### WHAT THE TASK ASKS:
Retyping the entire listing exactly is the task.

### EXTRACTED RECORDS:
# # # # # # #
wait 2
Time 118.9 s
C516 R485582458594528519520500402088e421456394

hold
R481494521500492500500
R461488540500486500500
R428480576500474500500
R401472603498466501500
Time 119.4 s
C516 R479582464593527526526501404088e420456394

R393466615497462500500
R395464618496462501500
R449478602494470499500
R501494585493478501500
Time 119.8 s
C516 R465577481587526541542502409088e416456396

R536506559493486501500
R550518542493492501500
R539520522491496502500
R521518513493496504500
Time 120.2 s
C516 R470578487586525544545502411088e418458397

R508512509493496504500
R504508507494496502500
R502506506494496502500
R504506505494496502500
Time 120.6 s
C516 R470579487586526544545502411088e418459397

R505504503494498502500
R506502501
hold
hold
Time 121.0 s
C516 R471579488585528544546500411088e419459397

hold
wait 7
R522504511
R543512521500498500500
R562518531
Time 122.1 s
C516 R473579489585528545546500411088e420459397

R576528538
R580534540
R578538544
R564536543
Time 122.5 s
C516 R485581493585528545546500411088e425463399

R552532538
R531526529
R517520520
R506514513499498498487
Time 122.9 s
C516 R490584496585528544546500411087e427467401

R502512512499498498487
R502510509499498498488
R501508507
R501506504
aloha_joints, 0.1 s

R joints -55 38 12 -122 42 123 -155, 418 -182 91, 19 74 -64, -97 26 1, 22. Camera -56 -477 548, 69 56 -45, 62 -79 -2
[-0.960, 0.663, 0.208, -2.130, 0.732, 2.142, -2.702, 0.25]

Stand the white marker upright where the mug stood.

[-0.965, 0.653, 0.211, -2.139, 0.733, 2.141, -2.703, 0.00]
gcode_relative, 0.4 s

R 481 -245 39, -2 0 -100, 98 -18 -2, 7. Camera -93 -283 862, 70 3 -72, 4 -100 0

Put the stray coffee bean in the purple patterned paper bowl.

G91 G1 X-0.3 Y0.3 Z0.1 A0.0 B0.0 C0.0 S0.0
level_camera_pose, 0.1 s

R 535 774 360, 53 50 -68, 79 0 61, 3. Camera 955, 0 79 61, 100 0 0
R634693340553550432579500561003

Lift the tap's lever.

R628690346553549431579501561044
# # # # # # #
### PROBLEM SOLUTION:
wait 2
Time 118.9 s
C516 R485582458594528519520500402088e421456394

hold
R481494521500492500500
R461488540500486500500
R428480576500474500500
R401472603498466501500
Time 119.4 s
C516 R479582464593527526526501404088e420456394

R393466615497462500500
R395464618496462501500
R449478602494470499500
R501494585493478501500
Time 119.8 s
C516 R465577481587526541542502409088e416456396

R536506559493486501500
R550518542493492501500
R539520522491496502500
R521518513493496504500
Time 120.2 s
C516 R470578487586525544545502411088e418458397

R508512509493496504500
R504508507494496502500
R502506506494496502500
R504506505494496502500
Time 120.6 s
C516 R470579487586526544545502411088e418459397

R505504503494498502500
R506502501
hold
hold
Time 121.0 s
C516 R471579488585528544546500411088e419459397

hold
wait 7
R522504511
R543512521500498500500
R562518531
Time 122.1 s
C516 R473579489585528545546500411088e420459397

R576528538
R580534540
R578538544
R564536543
Time 122.5 s
C516 R485581493585528545546500411088e425463399

R552532538
R531526529
R517520520
R506514513499498498487
Time 122.9 s
C516 R490584496585528544546500411087e427467401

R502512512499498498487
R502510509499498498488
R501508507
R501506504
aloha_joints, 0.1 s

R joints -55 38 12 -122 42 123 -155, 418 -182 91, 19 74 -64, -97 26 1, 22. Camera -56 -477 548, 69 56 -45, 62 -79 -2
[-0.960, 0.663, 0.208, -2.130, 0.732, 2.142, -2.702, 0.25]

Stand the white marker upright where the mug stood.

[-0.965, 0.653, 0.211, -2.139, 0.733, 2.141, -2.703, 0.00]
gcode_relative, 0.4 s

R 481 -245 39, -2 0 -100, 98 -18 -2, 7. Camera -93 -283 862, 70 3 -72, 4 -100 0

Put the stray coffee bean in the purple patterned paper bowl.

G91 G1 X-0.3 Y0.3 Z0.1 A0.0 B0.0 C0.0 S0.0
level_camera_pose, 0.1 s

R 535 774 360, 53 50 -68, 79 0 61, 3. Camera 955, 0 79 61, 100 0 0
R634693340553550432579500561003

Lift the tap's lever.

R628690346553549431579501561044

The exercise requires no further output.